Was in der öffentlichen Debatte als „skandinavisches Modell“ verhandelt wird, besteht aus sehr unterschiedlichen Ansätzen, die jedoch gemein haben, dass sie den Kauf sexueller Dienstleistungen unter Strafe stellen. Beispielgebend war Schweden, das dies ab 1999 tat, Island und Norwegen folgten 2009. In Finnland ist seit 2003 der Kauf sexueller Dienstleistungen strafbar, wenn dieser durch Zuhälter organisiert wird oder die Anbietenden Opfer von Menschenhandel sind. Dies erscheint zunächst als ein Bruch mit einer patriarchalen Rechtstradition mit ihren moralischen Doppelstandards.
In bürgerlichen Gesellschaften wurde der Zugriff von Männern auf die Körper von Frauen immer über die sprichwörtliche bürgerliche Doppelmoral hergestellt. Während Frauen, die als Prostituierte arbeiteten gesellschaftlich stigmatisiert und strafrechtlich verfolgt wurden oder in Arbeitshäuser eingewiesen und durch Schutz- und Gesundheitspolizei als öffentliche Gefahr behandelt wurden, war der Kauf sexueller Dienstleistungen für Männer grundsätzlich akzeptiert. Rechtlich wurden Prostitution als sittlich-moralisches Ärgernis behandelt und Prostituierte als Objekte der (Um)Erziehung adressiert. Der Kampf gegen moralische Vorstellungen im Strafrecht im Allgemeinen und für die Entkriminalisierung von Sexarbeit wurde daher lange Zeit an vorderster Front von Feministinnen gegen Konservative und gegen die Kirchen geführt. In Deutschland schlug sich das nicht zuletzt in den Strafrechtsreform der später 1960er Jahre und den halbherzigen Änderungen durch das Prostitutionsgesetz 2002 nieder.

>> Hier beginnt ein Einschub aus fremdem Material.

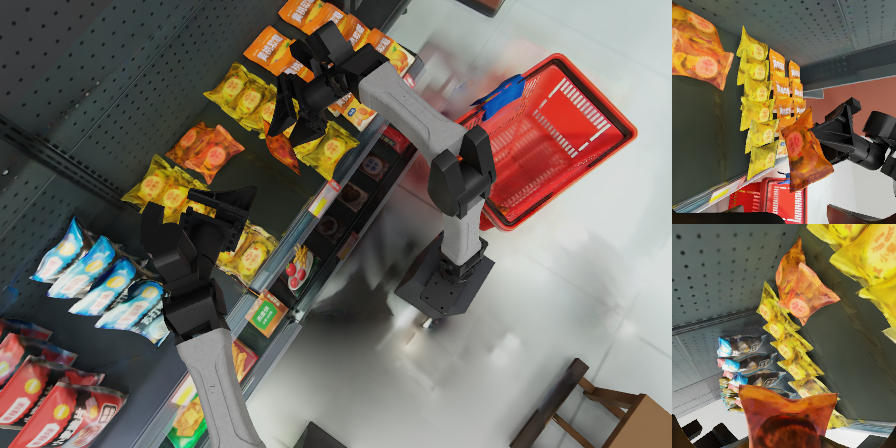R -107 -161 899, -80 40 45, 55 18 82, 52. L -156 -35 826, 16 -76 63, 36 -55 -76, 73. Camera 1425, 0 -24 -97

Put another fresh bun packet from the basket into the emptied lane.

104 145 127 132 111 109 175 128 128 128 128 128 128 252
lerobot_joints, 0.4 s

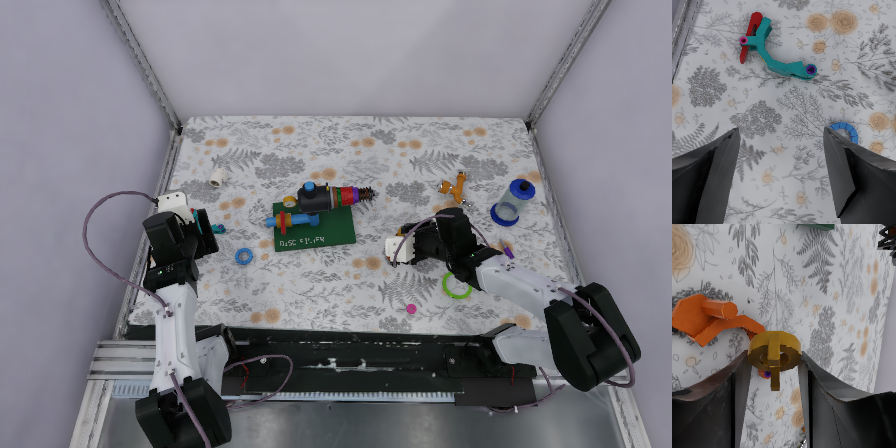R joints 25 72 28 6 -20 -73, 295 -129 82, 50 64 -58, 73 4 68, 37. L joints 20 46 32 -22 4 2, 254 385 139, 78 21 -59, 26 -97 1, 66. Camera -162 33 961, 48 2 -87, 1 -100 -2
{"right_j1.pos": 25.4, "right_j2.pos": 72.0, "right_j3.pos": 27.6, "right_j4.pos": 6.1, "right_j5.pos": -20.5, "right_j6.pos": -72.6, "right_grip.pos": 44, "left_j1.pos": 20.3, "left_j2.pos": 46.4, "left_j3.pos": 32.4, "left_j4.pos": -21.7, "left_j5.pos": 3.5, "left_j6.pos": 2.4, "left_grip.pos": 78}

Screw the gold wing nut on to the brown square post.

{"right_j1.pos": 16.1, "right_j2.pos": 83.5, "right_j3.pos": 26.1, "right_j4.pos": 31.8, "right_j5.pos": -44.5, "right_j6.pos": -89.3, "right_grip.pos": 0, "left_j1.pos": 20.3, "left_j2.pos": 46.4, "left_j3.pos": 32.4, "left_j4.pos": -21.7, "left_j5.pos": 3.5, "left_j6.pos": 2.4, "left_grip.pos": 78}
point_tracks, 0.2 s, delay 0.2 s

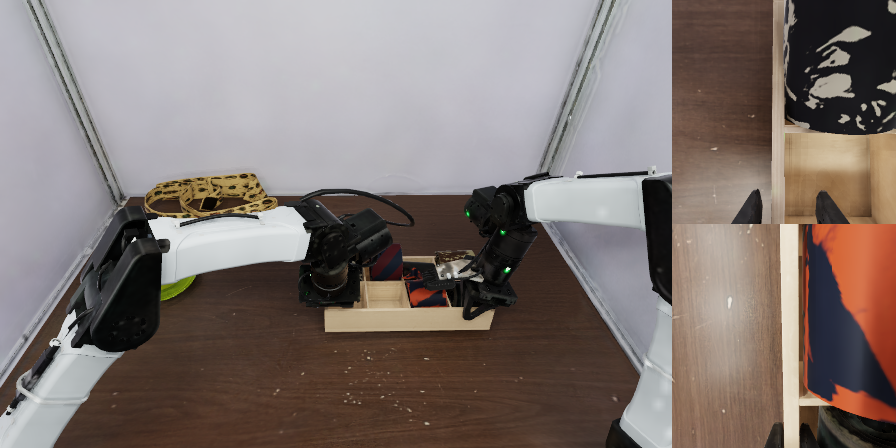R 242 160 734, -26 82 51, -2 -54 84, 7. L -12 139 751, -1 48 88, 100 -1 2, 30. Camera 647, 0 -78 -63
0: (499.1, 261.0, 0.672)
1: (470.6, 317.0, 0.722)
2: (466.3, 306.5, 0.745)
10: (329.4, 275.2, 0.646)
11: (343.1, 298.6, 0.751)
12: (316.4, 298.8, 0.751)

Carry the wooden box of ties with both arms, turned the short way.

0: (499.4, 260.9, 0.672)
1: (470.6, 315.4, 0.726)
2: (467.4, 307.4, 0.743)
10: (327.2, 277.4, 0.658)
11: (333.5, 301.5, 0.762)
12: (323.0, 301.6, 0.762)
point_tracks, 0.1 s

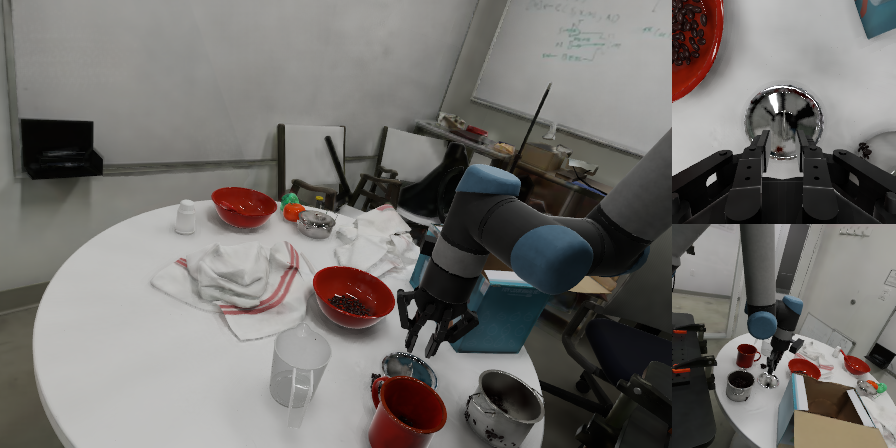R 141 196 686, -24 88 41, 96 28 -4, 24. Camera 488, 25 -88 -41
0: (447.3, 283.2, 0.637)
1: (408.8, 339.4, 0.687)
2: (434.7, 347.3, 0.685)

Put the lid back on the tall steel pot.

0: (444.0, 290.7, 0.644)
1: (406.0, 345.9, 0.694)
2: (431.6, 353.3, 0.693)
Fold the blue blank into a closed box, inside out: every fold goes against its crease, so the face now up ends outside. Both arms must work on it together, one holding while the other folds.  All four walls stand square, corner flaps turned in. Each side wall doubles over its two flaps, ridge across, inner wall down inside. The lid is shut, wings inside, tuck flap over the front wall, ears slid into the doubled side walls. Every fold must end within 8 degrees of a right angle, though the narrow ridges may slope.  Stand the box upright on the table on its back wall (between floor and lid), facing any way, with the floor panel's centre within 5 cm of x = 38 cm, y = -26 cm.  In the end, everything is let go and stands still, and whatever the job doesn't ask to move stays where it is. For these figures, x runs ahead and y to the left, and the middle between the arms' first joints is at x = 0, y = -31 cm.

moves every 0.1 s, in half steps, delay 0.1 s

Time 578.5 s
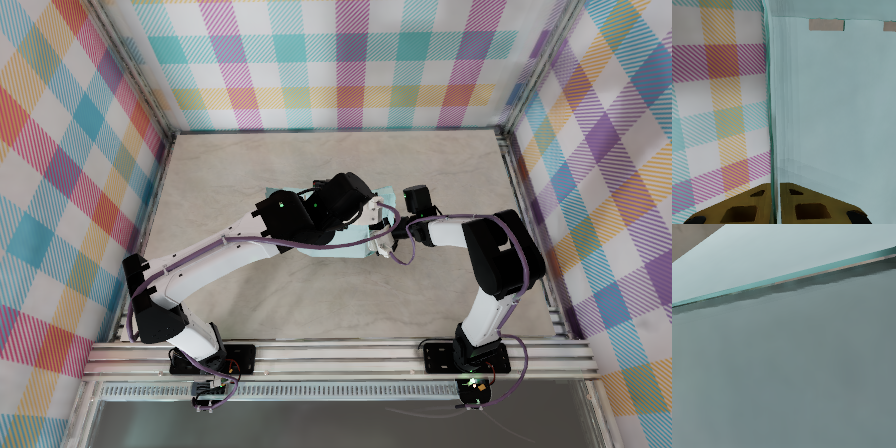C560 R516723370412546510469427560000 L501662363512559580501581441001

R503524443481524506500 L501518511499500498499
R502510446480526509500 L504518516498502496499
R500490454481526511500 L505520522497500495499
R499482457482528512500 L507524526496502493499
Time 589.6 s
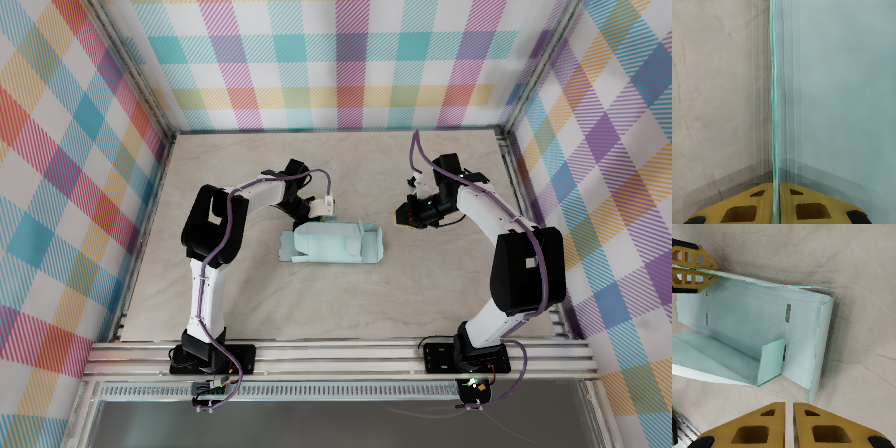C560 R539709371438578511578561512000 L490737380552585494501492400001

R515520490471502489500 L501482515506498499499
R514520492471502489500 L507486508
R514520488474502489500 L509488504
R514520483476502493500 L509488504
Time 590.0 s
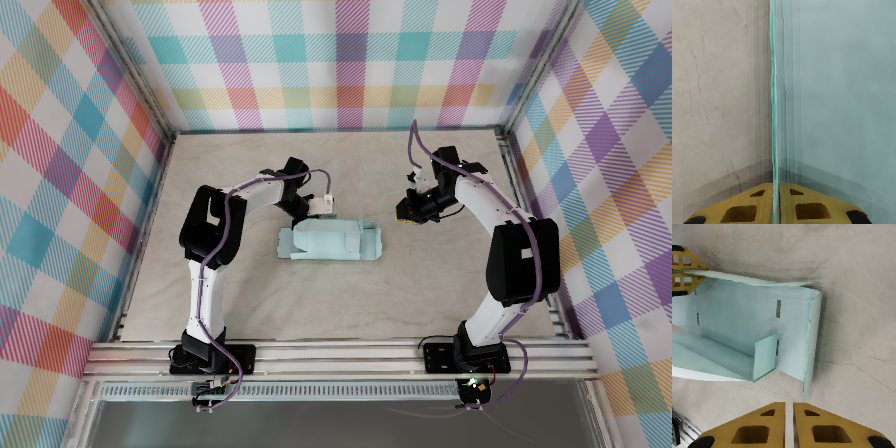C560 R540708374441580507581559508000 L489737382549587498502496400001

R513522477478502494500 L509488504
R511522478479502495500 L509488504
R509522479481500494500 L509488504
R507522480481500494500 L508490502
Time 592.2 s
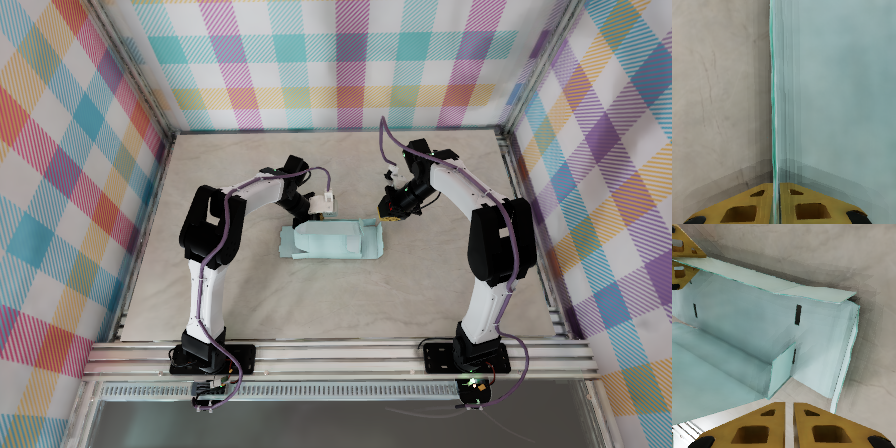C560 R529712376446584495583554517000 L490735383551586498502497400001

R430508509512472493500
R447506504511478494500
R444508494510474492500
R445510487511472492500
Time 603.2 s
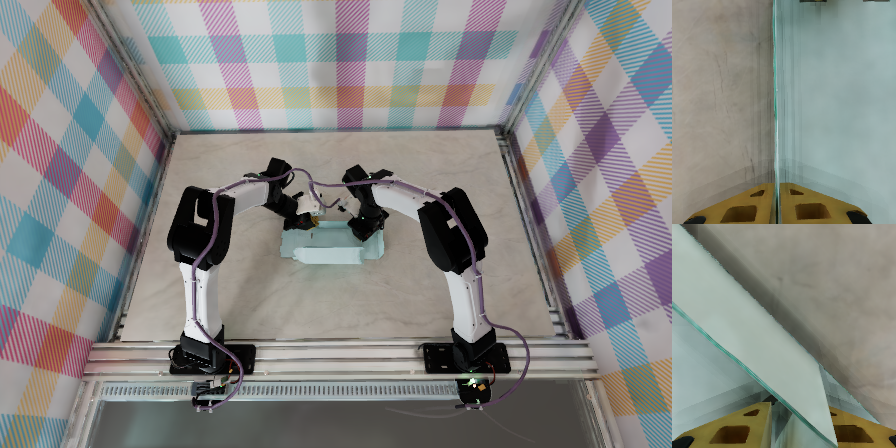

Oder erneutes Überwachen und Strafen?
Die in jüngster Zeit auch von einigen Feministinnen[6] vertretene Forderung nach einem neuerlichen Verbot von Sexarbeit bei asymmetrischer Bestrafung lediglich der Sexkäufer ist daher zumindest in Deutschland zunächst erklärungsbedürftig. Diese Position stützt sich meist auf zwei Stränge. Der erste führt die symbolische Wirkung von heterosexueller Sexarbeit durch Frauen und die daraus resultierende Fiktion einer allgemeinen Verfügbarkeit von weiblichen Körpern für die sexuellen Bedürfnisse von heterosexuellen Männern an. Der zweite Begründungsstrang zielt auf den Schutz von Ausbeutung im Kontext von Sexarbeit.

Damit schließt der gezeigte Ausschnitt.